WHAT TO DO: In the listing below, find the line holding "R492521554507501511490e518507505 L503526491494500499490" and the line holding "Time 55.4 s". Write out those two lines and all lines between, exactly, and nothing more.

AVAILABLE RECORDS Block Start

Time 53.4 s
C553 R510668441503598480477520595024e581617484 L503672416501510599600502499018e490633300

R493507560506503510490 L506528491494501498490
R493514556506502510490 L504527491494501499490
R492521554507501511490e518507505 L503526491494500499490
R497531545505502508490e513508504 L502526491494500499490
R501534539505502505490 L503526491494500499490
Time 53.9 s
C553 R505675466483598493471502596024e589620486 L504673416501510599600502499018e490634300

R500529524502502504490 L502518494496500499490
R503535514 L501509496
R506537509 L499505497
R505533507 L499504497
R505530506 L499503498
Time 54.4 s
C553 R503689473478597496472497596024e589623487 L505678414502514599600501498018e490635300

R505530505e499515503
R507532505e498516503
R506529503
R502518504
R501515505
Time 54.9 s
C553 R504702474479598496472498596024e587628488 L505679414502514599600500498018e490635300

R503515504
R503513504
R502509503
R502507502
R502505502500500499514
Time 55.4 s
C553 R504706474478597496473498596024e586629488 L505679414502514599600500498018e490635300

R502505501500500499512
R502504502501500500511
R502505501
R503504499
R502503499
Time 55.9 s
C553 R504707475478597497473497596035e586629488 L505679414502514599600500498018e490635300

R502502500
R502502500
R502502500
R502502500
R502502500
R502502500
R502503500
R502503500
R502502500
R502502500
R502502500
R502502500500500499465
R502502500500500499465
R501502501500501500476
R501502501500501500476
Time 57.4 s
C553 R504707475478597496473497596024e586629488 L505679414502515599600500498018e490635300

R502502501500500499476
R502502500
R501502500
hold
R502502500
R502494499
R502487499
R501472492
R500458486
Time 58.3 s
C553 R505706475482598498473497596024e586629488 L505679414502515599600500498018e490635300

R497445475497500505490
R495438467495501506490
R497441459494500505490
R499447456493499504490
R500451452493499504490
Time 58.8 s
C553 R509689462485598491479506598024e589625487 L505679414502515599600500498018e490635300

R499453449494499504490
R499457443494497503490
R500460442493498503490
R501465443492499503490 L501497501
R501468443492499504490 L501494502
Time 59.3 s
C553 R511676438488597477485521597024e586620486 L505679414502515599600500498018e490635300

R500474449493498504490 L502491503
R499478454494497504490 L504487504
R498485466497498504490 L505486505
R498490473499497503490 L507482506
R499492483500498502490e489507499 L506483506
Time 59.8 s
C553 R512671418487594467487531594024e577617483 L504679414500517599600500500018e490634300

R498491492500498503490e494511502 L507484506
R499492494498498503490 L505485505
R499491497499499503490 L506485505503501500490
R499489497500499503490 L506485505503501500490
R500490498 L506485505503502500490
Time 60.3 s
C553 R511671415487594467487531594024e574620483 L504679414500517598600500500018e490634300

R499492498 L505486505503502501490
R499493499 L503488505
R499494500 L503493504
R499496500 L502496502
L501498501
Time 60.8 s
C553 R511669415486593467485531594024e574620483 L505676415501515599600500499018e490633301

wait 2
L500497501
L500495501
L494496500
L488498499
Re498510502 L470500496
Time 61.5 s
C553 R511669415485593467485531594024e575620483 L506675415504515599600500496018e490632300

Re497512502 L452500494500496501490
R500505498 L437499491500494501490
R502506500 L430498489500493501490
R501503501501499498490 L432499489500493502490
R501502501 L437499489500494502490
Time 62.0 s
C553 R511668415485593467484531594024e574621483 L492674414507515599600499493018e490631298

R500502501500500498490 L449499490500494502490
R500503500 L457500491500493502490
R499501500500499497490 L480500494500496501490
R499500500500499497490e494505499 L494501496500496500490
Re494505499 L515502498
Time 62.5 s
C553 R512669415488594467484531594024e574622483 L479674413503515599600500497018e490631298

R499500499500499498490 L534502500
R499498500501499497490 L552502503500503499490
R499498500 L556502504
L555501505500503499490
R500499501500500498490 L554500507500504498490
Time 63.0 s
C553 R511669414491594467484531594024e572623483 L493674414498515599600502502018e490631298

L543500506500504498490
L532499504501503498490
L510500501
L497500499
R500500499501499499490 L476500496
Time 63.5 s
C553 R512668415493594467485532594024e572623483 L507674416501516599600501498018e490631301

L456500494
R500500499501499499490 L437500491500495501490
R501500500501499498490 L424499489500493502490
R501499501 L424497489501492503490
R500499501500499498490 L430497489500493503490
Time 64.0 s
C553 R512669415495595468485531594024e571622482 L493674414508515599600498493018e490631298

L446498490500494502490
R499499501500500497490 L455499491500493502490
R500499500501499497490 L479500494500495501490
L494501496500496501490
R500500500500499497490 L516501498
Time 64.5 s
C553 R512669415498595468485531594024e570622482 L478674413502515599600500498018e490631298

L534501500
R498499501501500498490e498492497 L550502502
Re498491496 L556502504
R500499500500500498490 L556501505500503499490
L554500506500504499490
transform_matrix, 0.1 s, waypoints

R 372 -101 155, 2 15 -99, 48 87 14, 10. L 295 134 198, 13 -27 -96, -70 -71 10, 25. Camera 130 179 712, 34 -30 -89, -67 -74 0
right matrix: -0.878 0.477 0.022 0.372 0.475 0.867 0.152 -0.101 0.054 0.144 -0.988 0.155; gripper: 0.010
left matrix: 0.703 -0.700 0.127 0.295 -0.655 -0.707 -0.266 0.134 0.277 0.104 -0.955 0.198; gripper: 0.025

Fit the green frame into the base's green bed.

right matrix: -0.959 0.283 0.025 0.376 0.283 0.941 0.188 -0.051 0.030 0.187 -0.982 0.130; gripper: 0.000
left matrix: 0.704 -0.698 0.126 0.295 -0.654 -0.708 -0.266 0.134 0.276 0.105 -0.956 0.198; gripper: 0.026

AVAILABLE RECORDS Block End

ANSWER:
R492521554507501511490e518507505 L503526491494500499490
R497531545505502508490e513508504 L502526491494500499490
R501534539505502505490 L503526491494500499490
Time 53.9 s
C553 R505675466483598493471502596024e589620486 L504673416501510599600502499018e490634300

R500529524502502504490 L502518494496500499490
R503535514 L501509496
R506537509 L499505497
R505533507 L499504497
R505530506 L499503498
Time 54.4 s
C553 R503689473478597496472497596024e589623487 L505678414502514599600501498018e490635300

R505530505e499515503
R507532505e498516503
R506529503
R502518504
R501515505
Time 54.9 s
C553 R504702474479598496472498596024e587628488 L505679414502514599600500498018e490635300

R503515504
R503513504
R502509503
R502507502
R502505502500500499514
Time 55.4 s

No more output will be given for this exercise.